Sayangnya, ada beberapa kendala yang dihadapi oleh pengembang pembangunan rumah murah untuk MBR seperti kurangnya dukungan dari perbankan pelaksana KPR.

“Kendalanya saat ini seperti lambatnya perbankan dalam melaksanakan akad KPR. Jadi banyak rumah yang sudah jadi, sudah ada konsumennya, tapi dalam akad KPR-nya masih sangat lambat,” tuturnya.

“Kita berharap persoalan ini segera dievaluasi oleh perbankan pelaksana supaya lebih cepat lagi (merealisasikan KPR). Juga perlu dievaluasi oleh kementerian,” jelasnya.

Selain itu, juga kurang dukungan pasokan listrik dari PLN, sehingga perbankan juga enggan menyetujui KPR.

“Perbankan tidak mau menerima KPR, karena belum tersedianya aliran listrik. Harusnya ada sinergi dari berbagai pihak untuk mendukung program sejuta rumah,” jelasnya.

Terkait masalah perizinan, Eddy menilai dengan dikeluarkannya paket ekonomi yang ke-12 dari Presiden Jokowi, diharapkan sudah tidak menjadi kendala.

“Tapi kita menunggu peraturan teknisnya, agar kebijakan tersebut dapat dilaksanakan,” ujarnya.

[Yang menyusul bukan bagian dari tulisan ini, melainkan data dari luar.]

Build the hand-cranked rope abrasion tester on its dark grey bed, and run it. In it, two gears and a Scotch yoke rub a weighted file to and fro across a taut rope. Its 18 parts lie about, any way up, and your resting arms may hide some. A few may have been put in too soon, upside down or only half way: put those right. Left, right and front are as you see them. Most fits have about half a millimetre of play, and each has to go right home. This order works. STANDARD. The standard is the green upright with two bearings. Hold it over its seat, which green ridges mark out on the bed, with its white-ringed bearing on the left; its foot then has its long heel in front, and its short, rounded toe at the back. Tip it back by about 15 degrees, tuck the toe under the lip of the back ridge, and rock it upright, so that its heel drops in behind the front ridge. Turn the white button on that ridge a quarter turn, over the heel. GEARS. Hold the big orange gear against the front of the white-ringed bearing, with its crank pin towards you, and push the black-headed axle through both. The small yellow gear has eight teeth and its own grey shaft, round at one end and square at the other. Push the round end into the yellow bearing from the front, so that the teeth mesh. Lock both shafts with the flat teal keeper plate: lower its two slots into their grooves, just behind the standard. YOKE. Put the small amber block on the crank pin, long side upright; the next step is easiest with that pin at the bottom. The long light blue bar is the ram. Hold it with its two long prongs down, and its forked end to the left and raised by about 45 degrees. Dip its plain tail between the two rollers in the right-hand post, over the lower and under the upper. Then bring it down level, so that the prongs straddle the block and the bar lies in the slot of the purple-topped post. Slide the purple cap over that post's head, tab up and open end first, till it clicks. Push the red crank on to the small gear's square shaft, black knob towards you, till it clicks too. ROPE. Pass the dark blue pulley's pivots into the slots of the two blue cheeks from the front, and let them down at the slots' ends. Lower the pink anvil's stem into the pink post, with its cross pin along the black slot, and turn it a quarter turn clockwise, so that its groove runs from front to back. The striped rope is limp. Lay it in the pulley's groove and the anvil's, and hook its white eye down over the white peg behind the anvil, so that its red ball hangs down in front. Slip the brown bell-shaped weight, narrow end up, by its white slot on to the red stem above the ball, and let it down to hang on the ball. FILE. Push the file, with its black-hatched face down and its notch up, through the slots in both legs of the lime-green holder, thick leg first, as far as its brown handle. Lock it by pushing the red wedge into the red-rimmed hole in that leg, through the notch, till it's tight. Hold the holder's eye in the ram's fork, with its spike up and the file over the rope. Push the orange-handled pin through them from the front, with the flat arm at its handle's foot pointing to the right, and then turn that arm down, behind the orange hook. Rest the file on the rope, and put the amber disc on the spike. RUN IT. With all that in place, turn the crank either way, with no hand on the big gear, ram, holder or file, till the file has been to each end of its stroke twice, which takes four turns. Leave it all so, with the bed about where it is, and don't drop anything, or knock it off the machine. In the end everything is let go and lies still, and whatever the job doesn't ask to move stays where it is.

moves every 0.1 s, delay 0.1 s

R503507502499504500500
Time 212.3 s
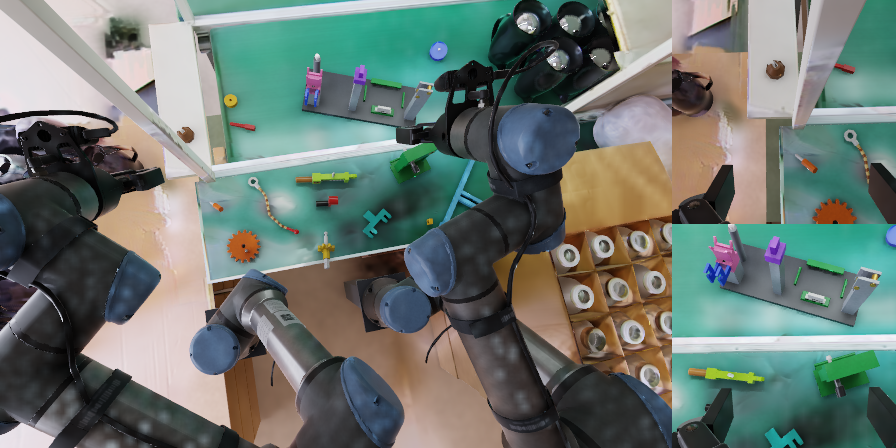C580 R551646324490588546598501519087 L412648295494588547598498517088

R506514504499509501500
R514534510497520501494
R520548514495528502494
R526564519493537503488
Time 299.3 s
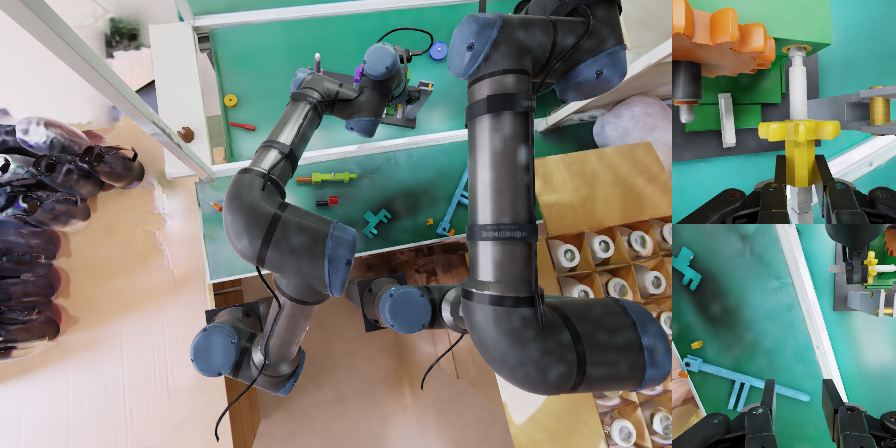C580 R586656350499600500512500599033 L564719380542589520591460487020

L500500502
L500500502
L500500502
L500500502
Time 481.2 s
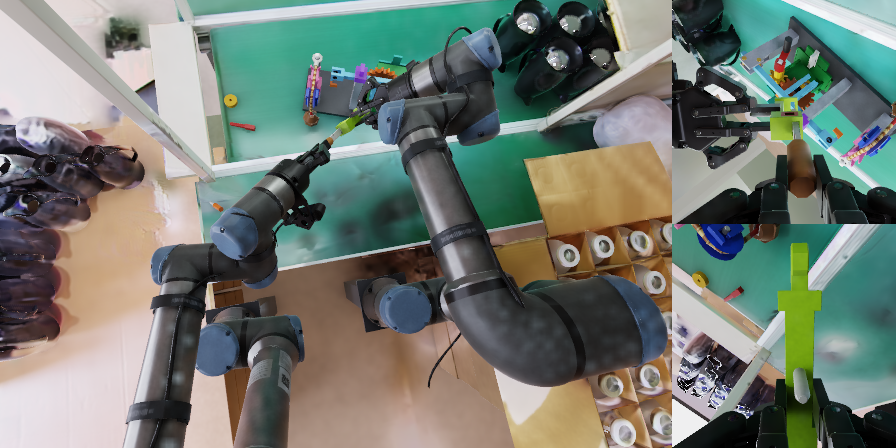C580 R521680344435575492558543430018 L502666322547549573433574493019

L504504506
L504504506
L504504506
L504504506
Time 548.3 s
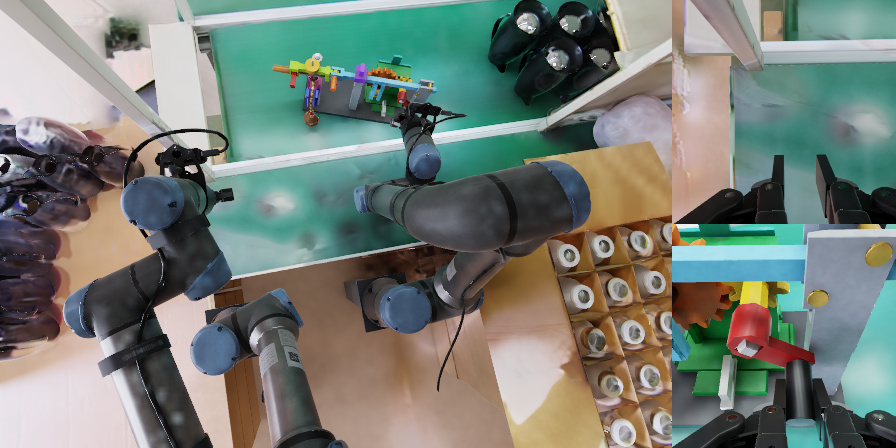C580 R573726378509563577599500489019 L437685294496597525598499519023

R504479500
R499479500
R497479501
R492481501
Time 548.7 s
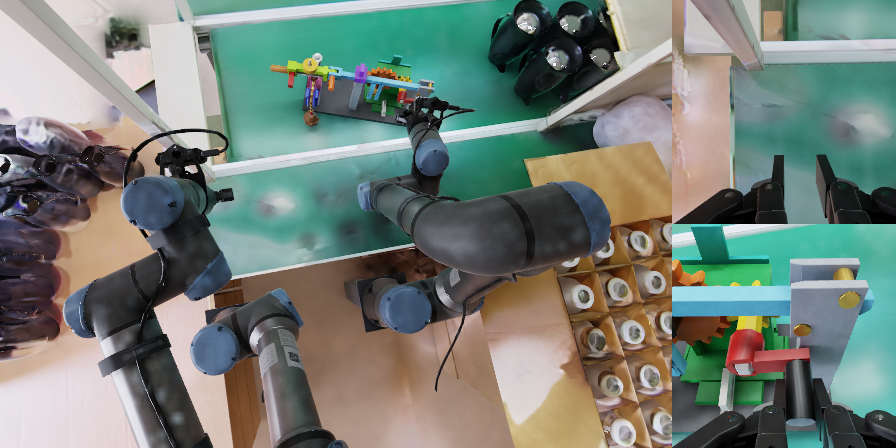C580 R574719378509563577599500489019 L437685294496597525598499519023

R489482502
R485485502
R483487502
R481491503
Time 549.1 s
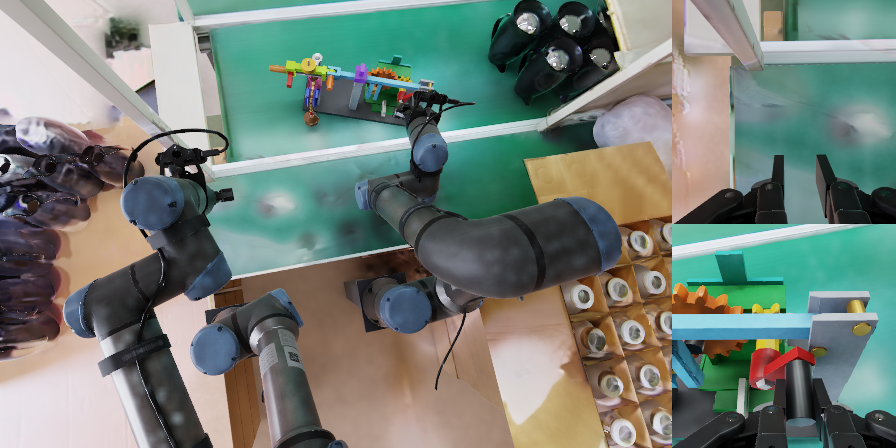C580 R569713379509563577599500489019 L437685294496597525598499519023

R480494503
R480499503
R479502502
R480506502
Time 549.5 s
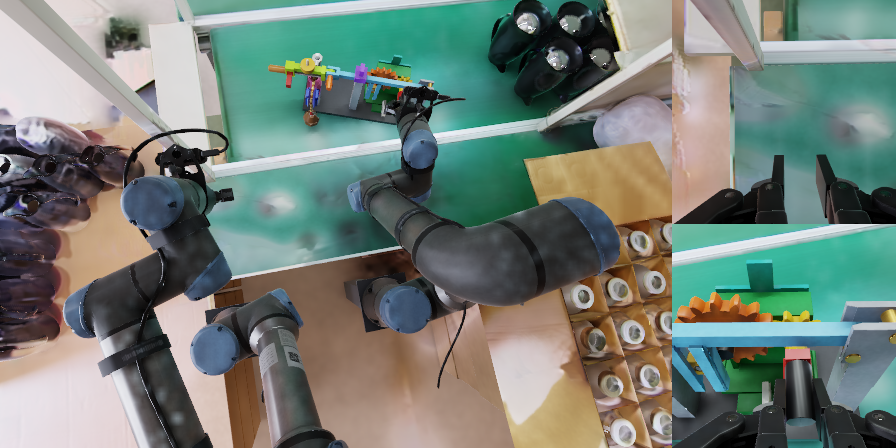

Sedangkan pengadaan lahan, kata Eddy, masih bisa dimaklumi. Ia mengakui, untuk mencari lahan untuk rumah murah di tengah kota memang sulit, sehingga dipilihlah lokasi di kawasan pinggiran.

“Kalau mau ambil rumah murah di dalam kota itu nggak mungkin, karena tidak sesuai dengan harga lahannya,” terangnya.

“Meskipun di daerah pinggiran tidak apa-apa, yang penting pemerintah daerah setempat menyiapkan fasilitas jalannya, infrastruktur, maupun angkutan umumnya,” jelasnya.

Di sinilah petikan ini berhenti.